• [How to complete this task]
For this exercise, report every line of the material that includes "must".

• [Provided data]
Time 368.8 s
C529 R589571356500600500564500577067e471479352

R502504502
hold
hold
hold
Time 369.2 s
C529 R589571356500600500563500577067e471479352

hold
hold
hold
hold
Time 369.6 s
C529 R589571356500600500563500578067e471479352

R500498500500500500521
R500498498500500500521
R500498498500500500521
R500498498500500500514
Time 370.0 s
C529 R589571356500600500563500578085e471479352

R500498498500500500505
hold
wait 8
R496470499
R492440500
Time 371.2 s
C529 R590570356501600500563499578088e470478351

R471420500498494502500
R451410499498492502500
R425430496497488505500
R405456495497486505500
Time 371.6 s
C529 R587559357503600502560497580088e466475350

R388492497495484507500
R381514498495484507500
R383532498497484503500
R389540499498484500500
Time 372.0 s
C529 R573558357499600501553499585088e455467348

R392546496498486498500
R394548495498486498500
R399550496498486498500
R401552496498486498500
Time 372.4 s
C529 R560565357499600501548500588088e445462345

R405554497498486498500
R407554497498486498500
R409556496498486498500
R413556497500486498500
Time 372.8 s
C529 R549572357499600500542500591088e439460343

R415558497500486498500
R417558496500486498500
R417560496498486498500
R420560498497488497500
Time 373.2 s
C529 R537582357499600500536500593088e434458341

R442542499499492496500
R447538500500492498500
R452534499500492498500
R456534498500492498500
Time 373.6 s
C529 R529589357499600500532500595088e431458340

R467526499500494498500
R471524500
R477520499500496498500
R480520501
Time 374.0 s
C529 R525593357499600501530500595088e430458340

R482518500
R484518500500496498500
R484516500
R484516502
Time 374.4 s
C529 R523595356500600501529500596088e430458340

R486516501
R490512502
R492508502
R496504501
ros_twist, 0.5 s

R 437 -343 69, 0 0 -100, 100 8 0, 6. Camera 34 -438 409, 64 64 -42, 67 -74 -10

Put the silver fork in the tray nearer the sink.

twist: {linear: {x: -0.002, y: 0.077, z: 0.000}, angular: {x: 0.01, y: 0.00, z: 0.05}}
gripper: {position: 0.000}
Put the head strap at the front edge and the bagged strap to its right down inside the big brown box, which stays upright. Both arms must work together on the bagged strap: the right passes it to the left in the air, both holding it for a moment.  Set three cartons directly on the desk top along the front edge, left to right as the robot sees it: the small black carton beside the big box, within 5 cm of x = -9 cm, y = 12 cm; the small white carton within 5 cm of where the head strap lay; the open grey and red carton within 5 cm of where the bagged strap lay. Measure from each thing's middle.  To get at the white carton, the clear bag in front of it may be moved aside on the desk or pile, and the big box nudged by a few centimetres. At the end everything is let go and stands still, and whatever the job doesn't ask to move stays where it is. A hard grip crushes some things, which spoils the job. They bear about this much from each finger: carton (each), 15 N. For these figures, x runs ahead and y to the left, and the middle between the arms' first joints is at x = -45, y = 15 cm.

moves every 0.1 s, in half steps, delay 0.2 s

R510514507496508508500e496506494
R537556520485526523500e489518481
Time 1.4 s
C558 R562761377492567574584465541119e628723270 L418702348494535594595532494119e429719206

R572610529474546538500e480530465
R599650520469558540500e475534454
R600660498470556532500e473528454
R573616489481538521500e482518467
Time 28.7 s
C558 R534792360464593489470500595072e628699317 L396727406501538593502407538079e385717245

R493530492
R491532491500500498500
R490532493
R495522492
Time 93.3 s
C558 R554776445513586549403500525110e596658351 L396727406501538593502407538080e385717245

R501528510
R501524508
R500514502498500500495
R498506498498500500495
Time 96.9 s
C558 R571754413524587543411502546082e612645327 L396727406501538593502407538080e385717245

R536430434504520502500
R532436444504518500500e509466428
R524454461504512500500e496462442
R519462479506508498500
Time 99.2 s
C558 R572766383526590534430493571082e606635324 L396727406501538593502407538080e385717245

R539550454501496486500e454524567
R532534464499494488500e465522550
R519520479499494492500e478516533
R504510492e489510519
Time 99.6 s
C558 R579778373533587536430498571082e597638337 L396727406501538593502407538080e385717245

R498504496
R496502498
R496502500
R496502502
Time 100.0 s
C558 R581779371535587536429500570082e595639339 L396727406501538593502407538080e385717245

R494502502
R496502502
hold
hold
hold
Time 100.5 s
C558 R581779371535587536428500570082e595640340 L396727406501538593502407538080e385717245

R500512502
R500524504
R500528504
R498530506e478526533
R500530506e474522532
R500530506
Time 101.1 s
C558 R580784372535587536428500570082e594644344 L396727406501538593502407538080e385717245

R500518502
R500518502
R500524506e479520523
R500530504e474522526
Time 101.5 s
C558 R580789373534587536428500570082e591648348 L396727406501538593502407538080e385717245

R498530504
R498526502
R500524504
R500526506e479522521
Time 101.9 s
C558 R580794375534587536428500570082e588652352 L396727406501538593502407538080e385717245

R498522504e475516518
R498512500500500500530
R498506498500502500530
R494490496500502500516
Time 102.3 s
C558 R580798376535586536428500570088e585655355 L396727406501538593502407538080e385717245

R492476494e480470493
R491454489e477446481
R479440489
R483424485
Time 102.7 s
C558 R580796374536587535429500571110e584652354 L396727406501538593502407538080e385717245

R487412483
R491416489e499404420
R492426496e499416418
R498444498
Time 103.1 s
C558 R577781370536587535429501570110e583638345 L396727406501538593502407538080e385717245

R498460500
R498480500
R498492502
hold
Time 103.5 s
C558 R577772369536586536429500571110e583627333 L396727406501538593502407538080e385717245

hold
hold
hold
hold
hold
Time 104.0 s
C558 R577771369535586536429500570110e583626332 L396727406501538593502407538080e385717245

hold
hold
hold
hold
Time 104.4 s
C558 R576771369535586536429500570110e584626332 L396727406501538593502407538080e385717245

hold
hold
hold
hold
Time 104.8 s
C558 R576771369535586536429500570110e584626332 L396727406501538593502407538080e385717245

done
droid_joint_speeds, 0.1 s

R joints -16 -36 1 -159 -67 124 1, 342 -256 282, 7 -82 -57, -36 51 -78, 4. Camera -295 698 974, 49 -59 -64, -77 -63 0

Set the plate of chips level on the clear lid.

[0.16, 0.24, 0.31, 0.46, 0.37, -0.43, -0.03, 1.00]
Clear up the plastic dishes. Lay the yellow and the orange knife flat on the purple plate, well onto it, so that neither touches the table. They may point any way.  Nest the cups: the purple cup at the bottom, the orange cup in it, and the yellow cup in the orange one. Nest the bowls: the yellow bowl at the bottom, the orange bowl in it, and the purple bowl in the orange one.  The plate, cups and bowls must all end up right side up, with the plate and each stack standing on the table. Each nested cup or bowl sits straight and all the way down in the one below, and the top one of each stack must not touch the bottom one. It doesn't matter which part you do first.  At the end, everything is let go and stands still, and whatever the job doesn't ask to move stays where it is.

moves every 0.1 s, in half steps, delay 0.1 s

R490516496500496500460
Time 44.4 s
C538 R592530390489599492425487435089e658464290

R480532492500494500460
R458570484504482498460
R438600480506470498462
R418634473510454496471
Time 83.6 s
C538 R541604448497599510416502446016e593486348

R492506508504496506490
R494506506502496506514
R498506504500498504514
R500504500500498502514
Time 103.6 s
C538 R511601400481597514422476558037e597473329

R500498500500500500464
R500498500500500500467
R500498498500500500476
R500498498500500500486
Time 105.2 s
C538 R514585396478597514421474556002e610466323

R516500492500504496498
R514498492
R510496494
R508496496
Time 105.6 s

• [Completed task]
Put the head strap at the front edge and the bagged strap to its right down inside the big brown box, which stays upright. Both arms must work together on the bagged strap: the right passes it to the left in the air, both holding it for a moment.  Set three cartons directly on the desk top along the front edge, left to right as the robot sees it: the small black carton beside the big box, within 5 cm of x = -9 cm, y = 12 cm; the small white carton within 5 cm of where the head strap lay; the open grey and red carton within 5 cm of where the bagged strap lay. Measure from each thing's middle.  To get at the white carton, the clear bag in front of it may be moved aside on the desk or pile, and the big box nudged by a few centimetres. At the end everything is let go and stands still, and whatever the job doesn't ask to move stays where it is. A hard grip crushes some things, which spoils the job. They bear about this much from each finger: carton (each), 15 N. For these figures, x runs ahead and y to the left, and the middle between the arms' first joints is at x = -45, y = 15 cm.
Clear up the plastic dishes. Lay the yellow and the orange knife flat on the purple plate, well onto it, so that neither touches the table. They may point any way.  Nest the cups: the purple cup at the bottom, the orange cup in it, and the yellow cup in the orange one. Nest the bowls: the yellow bowl at the bottom, the orange bowl in it, and the purple bowl in the orange one.  The plate, cups and bowls must all end up right side up, with the plate and each stack standing on the table. Each nested cup or bowl sits straight and all the way down in the one below, and the top one of each stack must not touch the bottom one. It doesn't matter which part you do first.  At the end, everything is let go and stands still, and whatever the job doesn't ask to move stays where it is.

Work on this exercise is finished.